Not as much as I would like, I'm a story teller and roleplayer at heart; I worked at Dungeons and Dragons for a couple of years and that is where I learnt games design really. I've been into role-playing all my life and that's why I love it here at Jagex: I know ultimately we are an MMO and we have to have stats and experience but the storytelling aspects we get to put in the game are fantastic and that's what rocks my boat figuratively speaking. So to assist players in trying to create their own stories we have put in just little things like dice in the game, or a voting hat which goes red or green for whatever and then further you can have a clan chat vote and you put on your hat 'yes' or 'no' and the leader can count the votes having a system that says, this amount of that colour and vice versa. We also have flags so players can do races, one thing that is player-created is the 'hide and seek' that players play or RuneGolf. The community makes up crazy games and we try in any way we can to further this for our players. I love players who are creative like that.

Do you find that your community is instrumental in a lot of the ideas you get for the game?

Mark Ogilvie:

They give us really cool ideas no doubt, I love going through the forums and the RP threads with people coming up with their own stories and genuinely I give my developers time to go onto the forums to talk to the players to get involved with some of the concepts the players are coming up with and some of RP stuff.

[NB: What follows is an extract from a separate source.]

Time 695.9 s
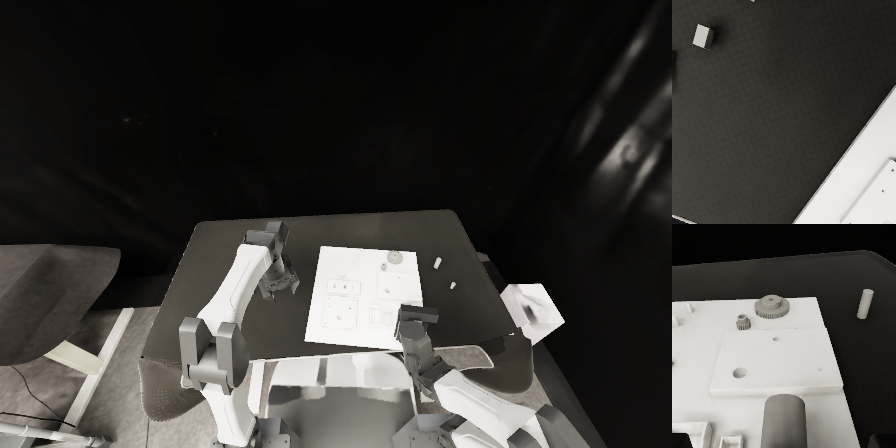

There is a real thirst within the MMO community for a sandbox game with all the elements of fluff, PvE, and PvP and players are looking to new releases for this. As RuneScape contains all of the aforementioned elements, why do you think it is not a noted contender for players looking for this experience?

Mark Ogilvie:

I think with a game as successful as RuneScape and one that has been about for such a long time, it's very easy for people to judge it on the first time they played. I speak to a lot of people who say they played it more than five years ago and don't realize it's not the same game - they don't imagine it can evolve. RuneScape has 40 updates per year, it evolves and changes so often; so people judge it on that first experience which is fine, but, people need to realize that RuneScape does evolve and it has evolved just as our competitors have. The other issue is obviously the graphics; if you're a console gamer and are used to buying a £40 game with triple-A graphics, you instantly judge a product on the first thing that you see. Now, if you run RuneScape on full Hi-Def, it is a very good game graphically but still a lot of people feel it is not enough for them. For us though it is all about the game play, at the end the day if you are going to invest that amount of time, and all MMOs are an investment of time, it's the game play you want, the immersion, the belonging to a world, the PvP, the ability to go off beaten track, the story, the grind, even chilling out with your mates or putting on a costume and pretending your name is Bob - You just want to do a lot of different things and RuneScape is the place for that. People shouldn't judge the game based on preconceptions of the game years ago or indeed the graphics of a triple-A title. In regards to the graphics though, I can say that we are constantly looking all the time to improve with water-shaders and various different texturing approaches. If you look at other browser-based games we are still miles ahead. Basically if you want a sandbox environment, RuneScape has got that with the game play we offer.